Personal information
- Full name: Romeo Benetti
- Date of birth: 20 October 1945 (age 80)
- Place of birth: Albaredo d'Adige, Italy
- Height: 5 ft 9 in (1.76 m)
- Position: Midfielder

Senior career*
- Years: Team / Apps / (Gls)
- 1963–1964: Bolzano / 31 / (10)
- 1964–1965: Siena / 31 / (7)
- 1965–1967: Taranto / 63 / (11)
- 1967–1968: Palermo / 35 / (2)
- 1968–1969: Juventus / 24 / (1)
- 1969–1970: Sampdoria / 27 / (2)
- 1970–1976: AC Milan / 170 / (32)
- 1976–1979: Juventus / 83 / (12)
- 1979–1981: AS Roma / 27 / (1)
- Total:  / 491 / (78)

International career
- 1971–1980: Italy / 55 / (2)

= Romeo Benetti =

Italian footballer

Romeo Benetti (/it/; born 20 October 1945) is an Italian professional footballer who played as a defensive midfielder. A tenacious and intimidating player, Benetti played for several Italian clubs throughout his career, winning titles with AC Milan, Juventus and AS Roma. At international level, he represented the Italy national football team on 55 occasions between 1971 and 1980, and took part at the 1974 and 1978 FIFA World Cups, as well as UEFA Euro 1980, achieving fourth-place finishes in the latter two tournaments.

==Club career==
After winning the 1967–68 Serie B title with Palermo, Benetti started his Serie A career in 1968 with Juventus, making 24 appearances and scoring a goal during his first season with the club. However, he did not remain at the club for long, and he joined Sampdoria on loan during the next season. His breakthrough came in the 1970–71 Serie A season, after joining AC Milan in 1970, helping the club to three consecutive second-place finishes in the league between 1970 and 1973. During his time at the club, he won the 1972–73 European Cup Winners' Cup, as well as two Coppa Italia trophies during the 1971–72 and 1972–73 seasons, later being named the club's captain, inheriting the armband from teammate Gianni Rivera. He also scored a memorable long-range goal in the Milan Derby against rivals Inter in March 1973.
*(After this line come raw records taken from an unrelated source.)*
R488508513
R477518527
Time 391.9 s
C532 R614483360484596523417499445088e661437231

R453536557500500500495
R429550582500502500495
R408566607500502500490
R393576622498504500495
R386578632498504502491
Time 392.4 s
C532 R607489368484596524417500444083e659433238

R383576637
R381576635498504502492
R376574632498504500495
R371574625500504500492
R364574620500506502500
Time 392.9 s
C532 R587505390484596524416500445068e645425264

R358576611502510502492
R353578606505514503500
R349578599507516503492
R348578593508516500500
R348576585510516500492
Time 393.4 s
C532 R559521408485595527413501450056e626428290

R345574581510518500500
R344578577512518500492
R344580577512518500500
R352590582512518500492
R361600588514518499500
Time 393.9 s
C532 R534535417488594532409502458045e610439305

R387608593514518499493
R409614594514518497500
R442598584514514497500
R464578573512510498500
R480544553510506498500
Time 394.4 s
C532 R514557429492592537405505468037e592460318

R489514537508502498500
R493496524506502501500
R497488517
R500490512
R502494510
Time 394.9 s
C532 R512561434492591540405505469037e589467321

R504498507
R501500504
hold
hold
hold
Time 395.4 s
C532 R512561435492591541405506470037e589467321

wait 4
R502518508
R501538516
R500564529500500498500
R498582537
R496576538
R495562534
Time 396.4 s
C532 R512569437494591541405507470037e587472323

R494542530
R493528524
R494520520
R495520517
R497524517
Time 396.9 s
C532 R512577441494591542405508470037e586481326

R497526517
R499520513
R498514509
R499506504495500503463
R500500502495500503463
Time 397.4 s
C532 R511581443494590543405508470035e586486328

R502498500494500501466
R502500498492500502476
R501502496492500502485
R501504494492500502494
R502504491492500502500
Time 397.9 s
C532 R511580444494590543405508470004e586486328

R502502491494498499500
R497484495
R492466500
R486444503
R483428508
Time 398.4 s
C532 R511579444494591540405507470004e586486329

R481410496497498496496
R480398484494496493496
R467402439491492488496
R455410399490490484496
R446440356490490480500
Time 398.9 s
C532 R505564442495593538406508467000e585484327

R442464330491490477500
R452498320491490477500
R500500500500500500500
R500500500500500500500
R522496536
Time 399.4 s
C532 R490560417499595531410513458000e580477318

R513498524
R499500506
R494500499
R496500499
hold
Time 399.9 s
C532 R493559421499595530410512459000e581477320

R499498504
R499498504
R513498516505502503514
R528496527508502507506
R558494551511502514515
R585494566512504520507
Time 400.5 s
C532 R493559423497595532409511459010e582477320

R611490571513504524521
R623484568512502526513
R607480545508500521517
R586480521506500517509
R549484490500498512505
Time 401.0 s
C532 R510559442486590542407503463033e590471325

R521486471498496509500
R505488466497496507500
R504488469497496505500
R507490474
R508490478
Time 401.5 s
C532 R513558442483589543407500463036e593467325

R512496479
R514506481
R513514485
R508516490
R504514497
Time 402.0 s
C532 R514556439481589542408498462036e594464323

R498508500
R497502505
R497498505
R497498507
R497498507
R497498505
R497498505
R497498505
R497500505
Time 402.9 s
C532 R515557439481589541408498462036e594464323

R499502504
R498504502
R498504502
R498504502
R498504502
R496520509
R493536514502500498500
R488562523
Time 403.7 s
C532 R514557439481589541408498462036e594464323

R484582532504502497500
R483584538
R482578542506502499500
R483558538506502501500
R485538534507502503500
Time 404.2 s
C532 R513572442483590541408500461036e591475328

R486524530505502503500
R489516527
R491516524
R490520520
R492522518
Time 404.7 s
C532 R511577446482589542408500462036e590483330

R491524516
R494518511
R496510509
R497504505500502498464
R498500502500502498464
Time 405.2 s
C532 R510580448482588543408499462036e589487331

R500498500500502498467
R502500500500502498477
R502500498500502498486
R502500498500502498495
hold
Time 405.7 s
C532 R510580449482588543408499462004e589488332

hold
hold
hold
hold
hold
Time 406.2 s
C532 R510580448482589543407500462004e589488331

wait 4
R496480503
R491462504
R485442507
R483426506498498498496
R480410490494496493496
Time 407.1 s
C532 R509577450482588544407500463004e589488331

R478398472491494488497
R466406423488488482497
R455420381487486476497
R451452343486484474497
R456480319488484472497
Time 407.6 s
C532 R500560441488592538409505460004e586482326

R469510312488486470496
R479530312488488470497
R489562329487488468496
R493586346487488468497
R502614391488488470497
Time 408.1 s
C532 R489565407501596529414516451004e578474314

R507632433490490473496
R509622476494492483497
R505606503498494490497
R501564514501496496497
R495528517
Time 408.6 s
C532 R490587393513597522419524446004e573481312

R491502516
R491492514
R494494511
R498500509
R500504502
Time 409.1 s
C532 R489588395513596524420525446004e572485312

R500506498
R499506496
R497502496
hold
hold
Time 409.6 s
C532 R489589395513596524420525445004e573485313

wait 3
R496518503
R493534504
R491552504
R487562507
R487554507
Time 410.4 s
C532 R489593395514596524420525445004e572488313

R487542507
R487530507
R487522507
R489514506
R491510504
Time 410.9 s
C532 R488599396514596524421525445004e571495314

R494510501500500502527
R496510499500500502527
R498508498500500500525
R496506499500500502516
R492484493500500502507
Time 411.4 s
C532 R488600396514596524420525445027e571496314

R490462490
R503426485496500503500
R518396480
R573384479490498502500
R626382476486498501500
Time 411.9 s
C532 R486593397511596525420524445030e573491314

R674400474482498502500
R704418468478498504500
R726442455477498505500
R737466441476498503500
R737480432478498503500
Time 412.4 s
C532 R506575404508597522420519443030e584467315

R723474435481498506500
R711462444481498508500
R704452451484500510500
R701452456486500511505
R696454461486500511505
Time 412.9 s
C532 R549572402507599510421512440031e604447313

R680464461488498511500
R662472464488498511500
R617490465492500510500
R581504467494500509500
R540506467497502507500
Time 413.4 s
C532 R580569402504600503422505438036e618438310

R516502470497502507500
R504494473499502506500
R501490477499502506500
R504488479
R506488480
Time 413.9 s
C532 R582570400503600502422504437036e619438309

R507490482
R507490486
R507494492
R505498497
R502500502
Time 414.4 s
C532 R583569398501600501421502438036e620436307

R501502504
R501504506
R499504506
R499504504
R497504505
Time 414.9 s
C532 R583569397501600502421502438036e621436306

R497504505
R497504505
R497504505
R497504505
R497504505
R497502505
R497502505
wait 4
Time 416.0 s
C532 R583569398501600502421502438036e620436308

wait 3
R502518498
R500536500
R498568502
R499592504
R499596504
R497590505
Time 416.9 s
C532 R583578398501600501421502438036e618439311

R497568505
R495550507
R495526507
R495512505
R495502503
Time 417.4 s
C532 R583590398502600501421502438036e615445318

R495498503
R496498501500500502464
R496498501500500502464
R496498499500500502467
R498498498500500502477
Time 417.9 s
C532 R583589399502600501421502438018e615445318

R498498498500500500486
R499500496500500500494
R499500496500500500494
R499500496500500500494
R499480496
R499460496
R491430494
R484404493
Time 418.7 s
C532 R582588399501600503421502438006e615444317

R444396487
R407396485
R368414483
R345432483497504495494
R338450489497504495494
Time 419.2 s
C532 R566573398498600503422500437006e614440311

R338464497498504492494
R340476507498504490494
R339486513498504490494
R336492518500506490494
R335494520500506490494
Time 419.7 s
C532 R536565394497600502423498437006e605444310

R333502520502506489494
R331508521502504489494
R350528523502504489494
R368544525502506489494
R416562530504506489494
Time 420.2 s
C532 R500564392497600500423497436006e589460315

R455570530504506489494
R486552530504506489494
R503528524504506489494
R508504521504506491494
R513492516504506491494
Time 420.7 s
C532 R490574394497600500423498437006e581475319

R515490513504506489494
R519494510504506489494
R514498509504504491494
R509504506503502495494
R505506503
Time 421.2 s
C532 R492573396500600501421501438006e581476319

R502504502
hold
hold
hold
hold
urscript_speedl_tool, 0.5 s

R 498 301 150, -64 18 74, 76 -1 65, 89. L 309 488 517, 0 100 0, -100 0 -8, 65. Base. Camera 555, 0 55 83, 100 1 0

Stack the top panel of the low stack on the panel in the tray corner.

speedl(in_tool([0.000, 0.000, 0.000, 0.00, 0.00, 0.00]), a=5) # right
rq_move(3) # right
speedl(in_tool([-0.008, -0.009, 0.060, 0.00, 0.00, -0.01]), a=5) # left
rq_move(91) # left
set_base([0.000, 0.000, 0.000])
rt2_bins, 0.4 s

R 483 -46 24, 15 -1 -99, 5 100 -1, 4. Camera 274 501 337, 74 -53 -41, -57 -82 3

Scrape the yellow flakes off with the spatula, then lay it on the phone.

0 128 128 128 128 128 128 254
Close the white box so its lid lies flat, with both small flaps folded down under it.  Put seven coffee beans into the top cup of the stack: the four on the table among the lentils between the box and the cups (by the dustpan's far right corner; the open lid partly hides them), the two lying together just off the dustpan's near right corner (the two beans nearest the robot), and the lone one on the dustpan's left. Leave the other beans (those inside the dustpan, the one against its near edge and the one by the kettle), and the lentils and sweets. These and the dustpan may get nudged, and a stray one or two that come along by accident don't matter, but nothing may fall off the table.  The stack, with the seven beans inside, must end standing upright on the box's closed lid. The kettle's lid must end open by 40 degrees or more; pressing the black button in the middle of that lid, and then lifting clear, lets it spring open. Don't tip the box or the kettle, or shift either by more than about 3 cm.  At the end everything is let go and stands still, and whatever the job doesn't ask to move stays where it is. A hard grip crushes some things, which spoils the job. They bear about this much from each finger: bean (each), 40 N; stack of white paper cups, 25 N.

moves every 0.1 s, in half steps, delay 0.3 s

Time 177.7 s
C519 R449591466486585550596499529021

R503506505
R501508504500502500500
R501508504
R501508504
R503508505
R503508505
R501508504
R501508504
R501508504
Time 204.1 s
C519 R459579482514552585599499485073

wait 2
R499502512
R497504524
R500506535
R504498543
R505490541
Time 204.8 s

In 1976, he returned to Juventus and won the 1976–77 and 1977–78 Serie A titles, as well as the 1976–77 UEFA Cup, and the Coppa Italia during the 1978–79 season. As his career came to an end he transferred to Roma in 1979, where he remained until 1981, winning two more consecutive Coppa Italia titles before retiring.

==International career==
Benetti won 55 caps for Italy between 1971 and 1980, scoring 2 goals throughout his international career. He made his debut on 25 September 1971 against Mexico. He was member of the Italian squads that took part in the 1974 FIFA World Cup, and also in the 1978 FIFA World Cup, where he wore the number 10 shirt as Italy finished in fourth place; Benetti scored a goal from outside the area in the first round of the tournament, in a 3–1 victory over Hungary. He also took part at the 1980 UEFA European Championship with his country, on home soil, where he helped his team to the semi-finals, eventually finishing the tournament in fourth place once again; he made his final international appearance in the third-place match, which ended in a penalty shoot-out defeat to Czechoslovakia following a 1–1 draw after extra-time, although Benetti was able to net his penalty in the shoot-out. He was voted into Italy's all-time world cup team by website PlanetWorldCup.com and its members.

==Style of play==
Nicknamed Panzer (tank), El Tigre (the tiger), and Roccia (rock), Benetti was a tenacious, mobile, athletic, and complete midfielder, who was known in particular for his physical strength, stamina, charisma, determination, consistency, and leadership as footballer, as well as the trademark moustache that he bore for most of his career. Although he was initially deployed as a winger, he usually played as a central or defensive midfielder, and his hard-tackling style of play in this role epitomised the catenaccio tactics made famous by Italy during the 1970s. Despite being a predominantly defensive-minded player, he was also known for his goal-scoring ability from midfield, due to his powerful and accurate striking ability from distance. Furthermore, Benetti also possessed good technique and distribution, which enabled him to function as a deep-lying playmaker at times, and start attacking plays and create goalscoring opportunities after winning back the ball, in particular when playing in teams that lacked a true midfield playmaker. In 2007, he was voted in at number 30 in a list of Football's 50 Greatest Hardmen by The Times online.

==Honours==
Juventus
- Serie A: 1976–77, 1977–78
- UEFA Cup: 1976–77
- Coppa Italia: 1978–79

AC Milan
- Coppa Italia: 1971–72, 1972–73
- UEFA Cup Winners Cup: 1972–73

AS Roma
- Coppa Italia: 1979–80, 1980–81

Palermo
- Serie B: 1967–68

Italy
- FIFA World Cup: 1978 (fourth place)
- UEFA European Championship: 1980 (fourth place)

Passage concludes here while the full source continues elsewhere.